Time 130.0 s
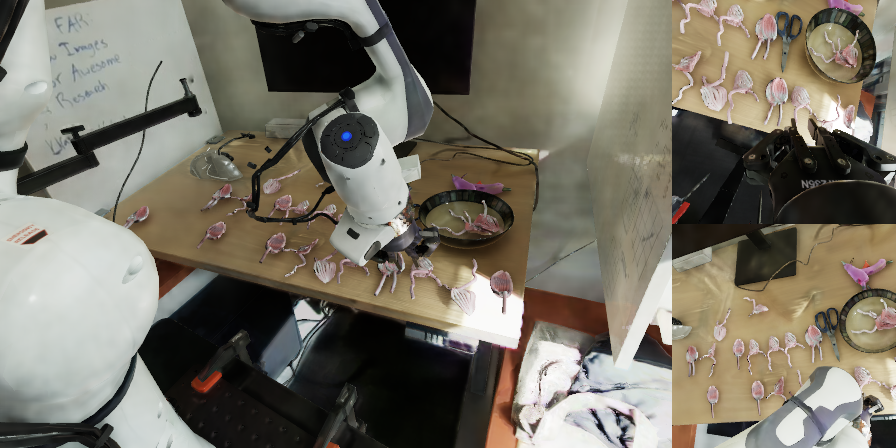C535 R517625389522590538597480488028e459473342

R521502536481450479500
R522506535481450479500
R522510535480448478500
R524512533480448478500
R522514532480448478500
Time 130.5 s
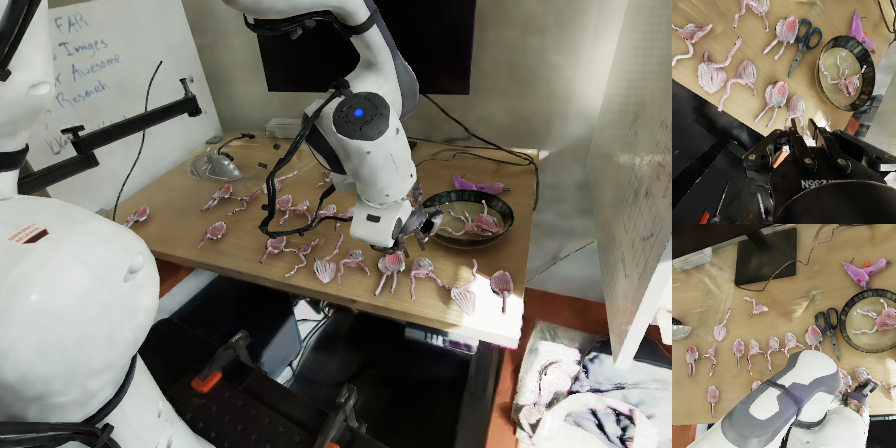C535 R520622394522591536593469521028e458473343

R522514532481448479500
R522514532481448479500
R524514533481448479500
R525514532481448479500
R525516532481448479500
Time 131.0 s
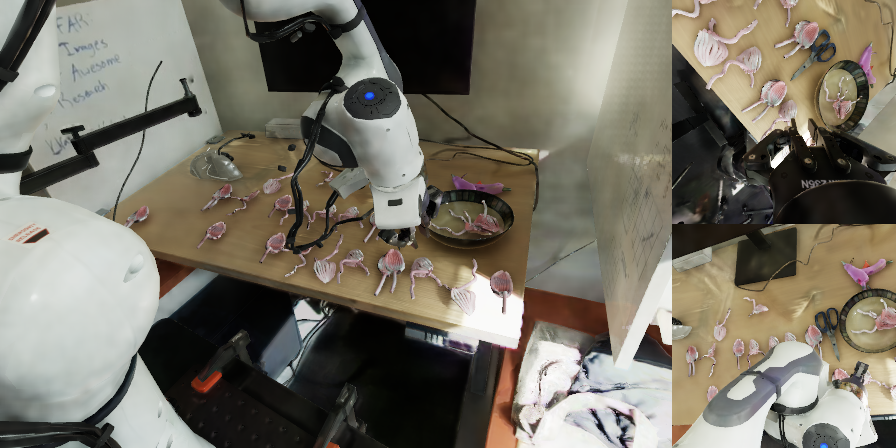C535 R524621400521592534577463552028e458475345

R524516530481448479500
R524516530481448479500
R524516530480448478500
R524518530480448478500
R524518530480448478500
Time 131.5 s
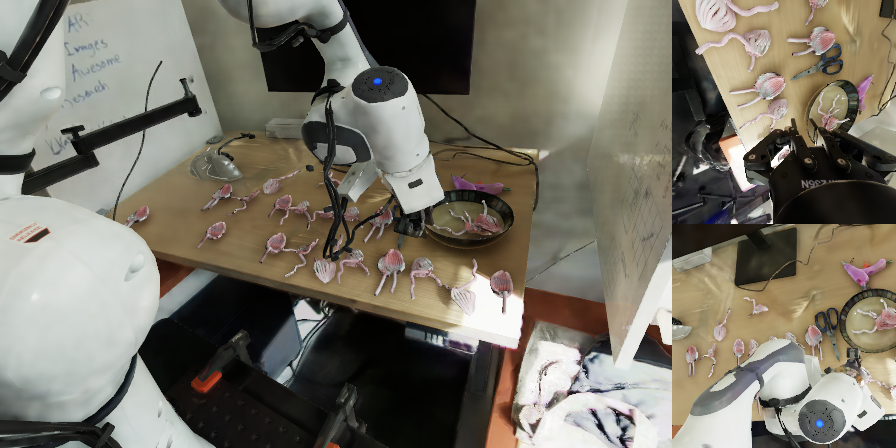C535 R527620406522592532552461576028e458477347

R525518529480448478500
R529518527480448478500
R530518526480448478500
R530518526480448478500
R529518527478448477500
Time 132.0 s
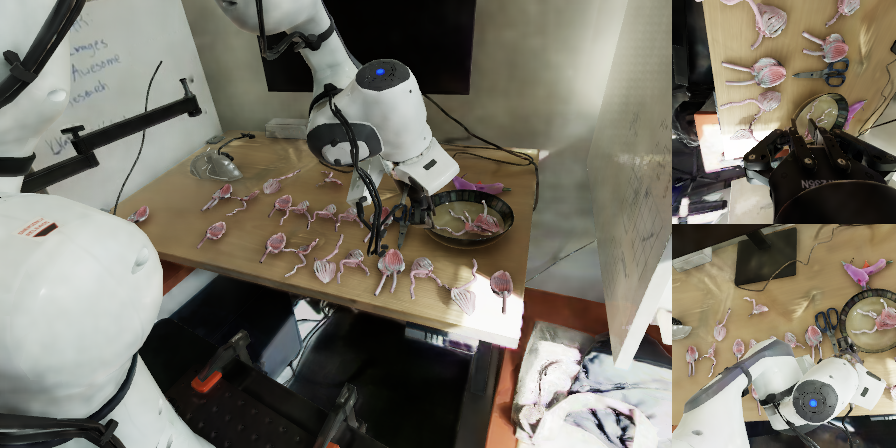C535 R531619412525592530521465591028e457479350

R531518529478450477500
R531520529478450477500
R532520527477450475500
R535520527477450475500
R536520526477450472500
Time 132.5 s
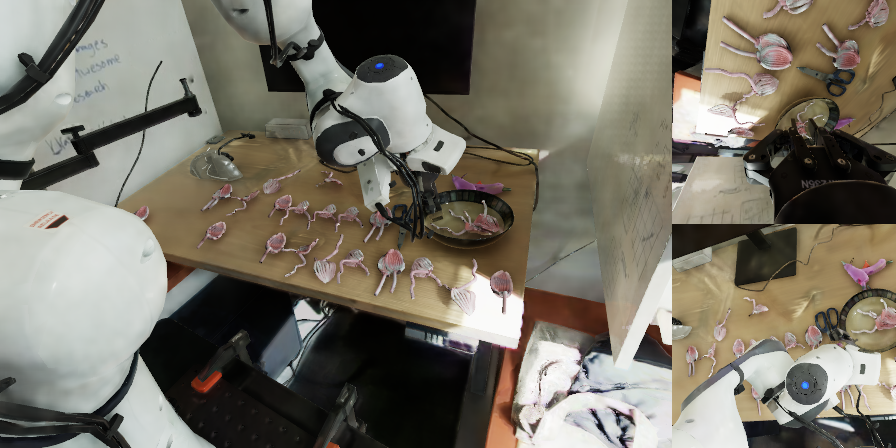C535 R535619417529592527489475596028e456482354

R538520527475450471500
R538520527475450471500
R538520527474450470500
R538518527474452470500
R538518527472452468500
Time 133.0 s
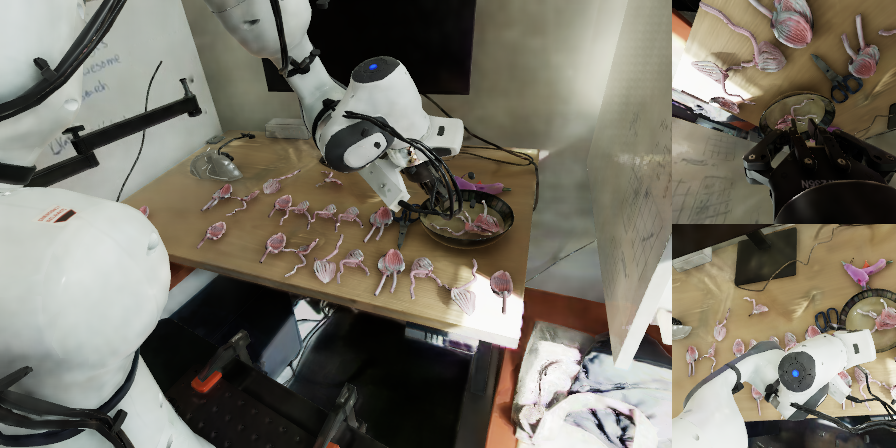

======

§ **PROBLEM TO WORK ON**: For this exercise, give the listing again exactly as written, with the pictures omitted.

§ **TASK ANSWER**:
Time 130.0 s
C535 R517625389522590538597480488028e459473342

R521502536481450479500
R522506535481450479500
R522510535480448478500
R524512533480448478500
R522514532480448478500
Time 130.5 s
C535 R520622394522591536593469521028e458473343

R522514532481448479500
R522514532481448479500
R524514533481448479500
R525514532481448479500
R525516532481448479500
Time 131.0 s
C535 R524621400521592534577463552028e458475345

R524516530481448479500
R524516530481448479500
R524516530480448478500
R524518530480448478500
R524518530480448478500
Time 131.5 s
C535 R527620406522592532552461576028e458477347

R525518529480448478500
R529518527480448478500
R530518526480448478500
R530518526480448478500
R529518527478448477500
Time 132.0 s
C535 R531619412525592530521465591028e457479350

R531518529478450477500
R531520529478450477500
R532520527477450475500
R535520527477450475500
R536520526477450472500
Time 132.5 s
C535 R535619417529592527489475596028e456482354

R538520527475450471500
R538520527475450471500
R538520527474450470500
R538518527474452470500
R538518527472452468500
Time 133.0 s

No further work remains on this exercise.